Life holds us by the horns and tell us that our lives need to be run a certain way. The stresses of every day life are the ones that we give the most attention to leaving our aspirations and dreams to fall by the way side. It is our responsibilities, expectations and perceived obligations that are the reason we move in and out of our created world every day. But, there was once passion in our lives and that passion can still be reborn in our newer, more adult lifestyles.
In order to attempt a self-help method of reintroducing happiness and passion into our lives, we must first ask ourselves a few questions. What made us happy as children? What life goals did we have when we were young? What did we want to be?
In order to find happiness, we all need to look deep into ourselves and find the things that make us who we really are. Those things that make us smile and whistle when no one else seems to be feeling our happiness. These are the things that need to be the center of our worlds, these are the passions that need to fuel our lives.
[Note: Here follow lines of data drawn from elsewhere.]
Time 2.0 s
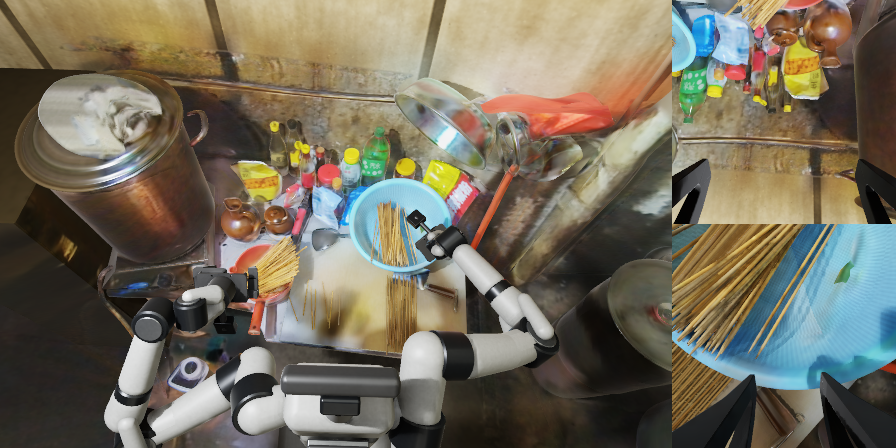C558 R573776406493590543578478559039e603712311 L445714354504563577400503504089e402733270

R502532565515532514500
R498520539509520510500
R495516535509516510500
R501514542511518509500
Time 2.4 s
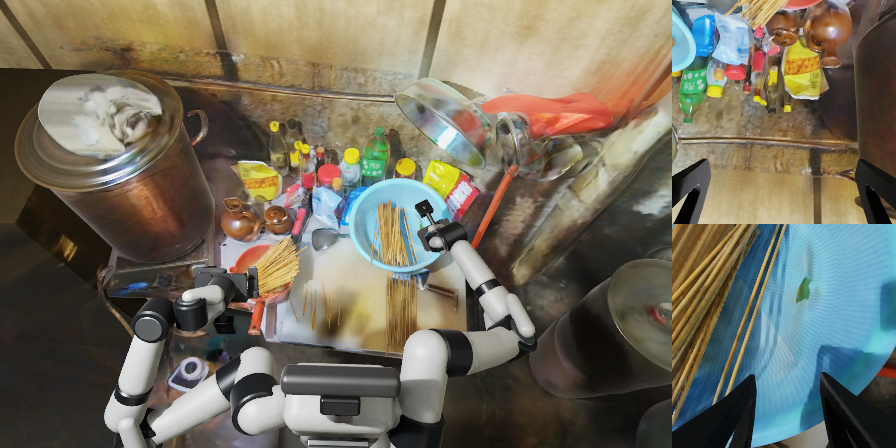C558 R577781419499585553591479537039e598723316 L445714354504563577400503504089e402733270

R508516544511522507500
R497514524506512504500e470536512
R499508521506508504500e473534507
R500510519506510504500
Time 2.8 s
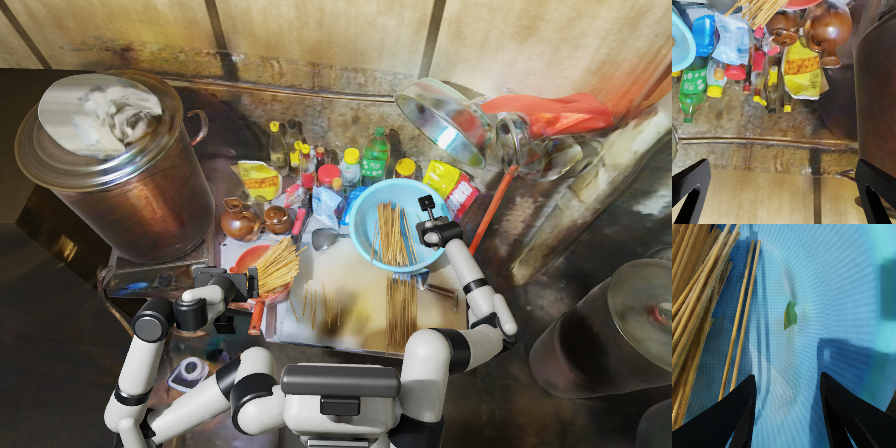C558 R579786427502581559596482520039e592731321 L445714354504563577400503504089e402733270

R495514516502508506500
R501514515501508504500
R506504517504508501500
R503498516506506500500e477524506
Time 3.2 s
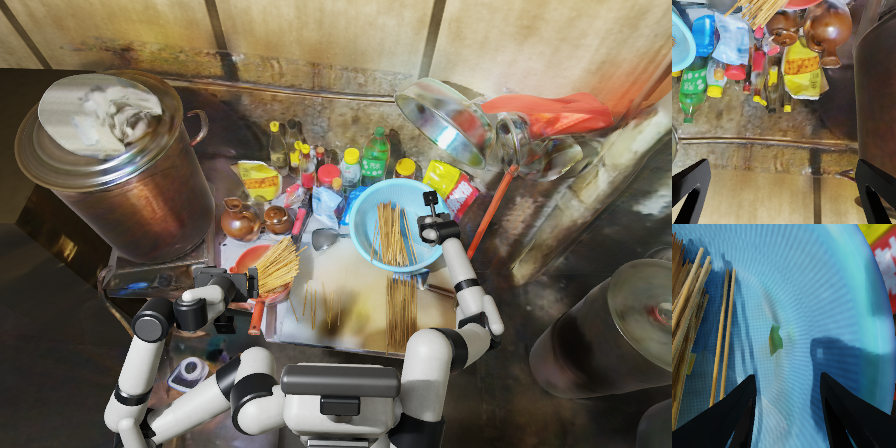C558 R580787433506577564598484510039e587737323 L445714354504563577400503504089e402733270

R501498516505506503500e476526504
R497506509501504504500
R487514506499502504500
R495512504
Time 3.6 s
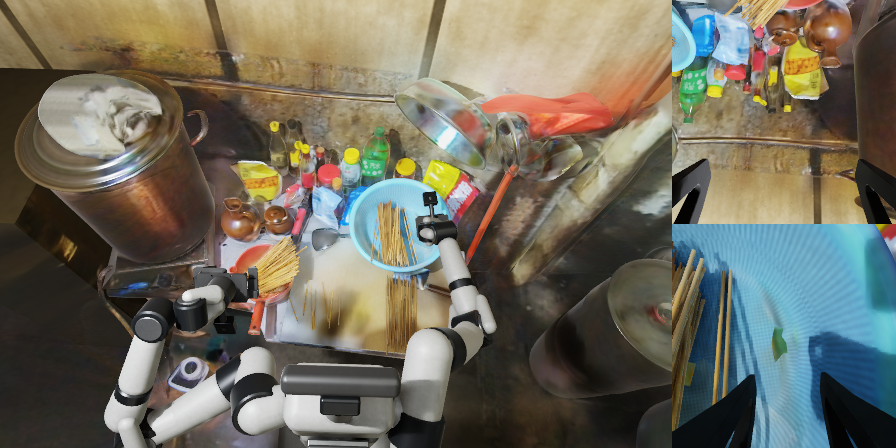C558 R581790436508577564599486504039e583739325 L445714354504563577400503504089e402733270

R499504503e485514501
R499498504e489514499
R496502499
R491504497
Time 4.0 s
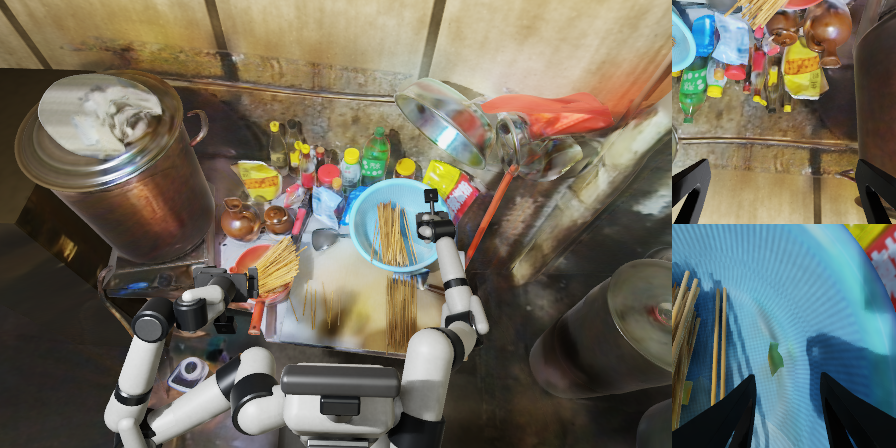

The dutiful son or daughter who gives up dreams of acting to attend college and get a “real job” will eventually conform to those expectations. But will he or she be happy sitting behind a desk day in and day out? The doting mother who gives up finishing her Master’s degree to take care of the kids will love her children with all her heart and provide them with all their needs and wants. But will she really find solace in mommy and me groups and story time at the local library? The caring husband who sets aside his hobby of collecting model trains because it is viewed as childish will eventually forget the dust covered trains in the attic. But will his passion for tinkering with the shiny trains be placated by repairing the broken dishwasher and changing the oil in his wife’s car? We often agree to what is expected of us and drown out the voice inside our head and hearts. But the truth is you don’t have to be irresponsible or unreasonable to fulfill your passion.
Discovering your passion may actually be difficult if it’s been dormant for an extended period of time. It may have even changed. To answer the question, what are you passionate about, may require that you spend time and energy seriously considering your likes and dislikes. Think back to your youth and the things that interested you as a child or teenager. Think about projects or hobbies you worked on that left you exhilarated. Write in your journal or look through past journal entries and find the pattern of things that leave you feeling better about your day. If you listen to your heart, the answer will reveal itself rivaled by little else.
Once that passion has been rediscovered, living life as a more youthful ans passionate person will become second nature again. But, rest assured, it will be harder the second time around. Real life situations will tug at your passion strings and try to pull you away from the things that once made you so very happy. Resilience is the key to bringing that passion back into your life.
No amount of money or praise at work can compare to the feeling you will get from reintroducing that long lost passion back into your life. There is a euphoria that surrounds a passion, a healing nature that makes all the wrongs of the world disappear and the work entailed in making that passion a part of your aging life, is key to living a fulfilled life.
No one more moment should pass in your life without the time being taken to realize that passion that once drove your youth. Take that time back, leave the guilt at the door and reintroduce yourself to the person you always wanted to be and more. There is nothing better than reliving youth to bring back the happiness you once knew.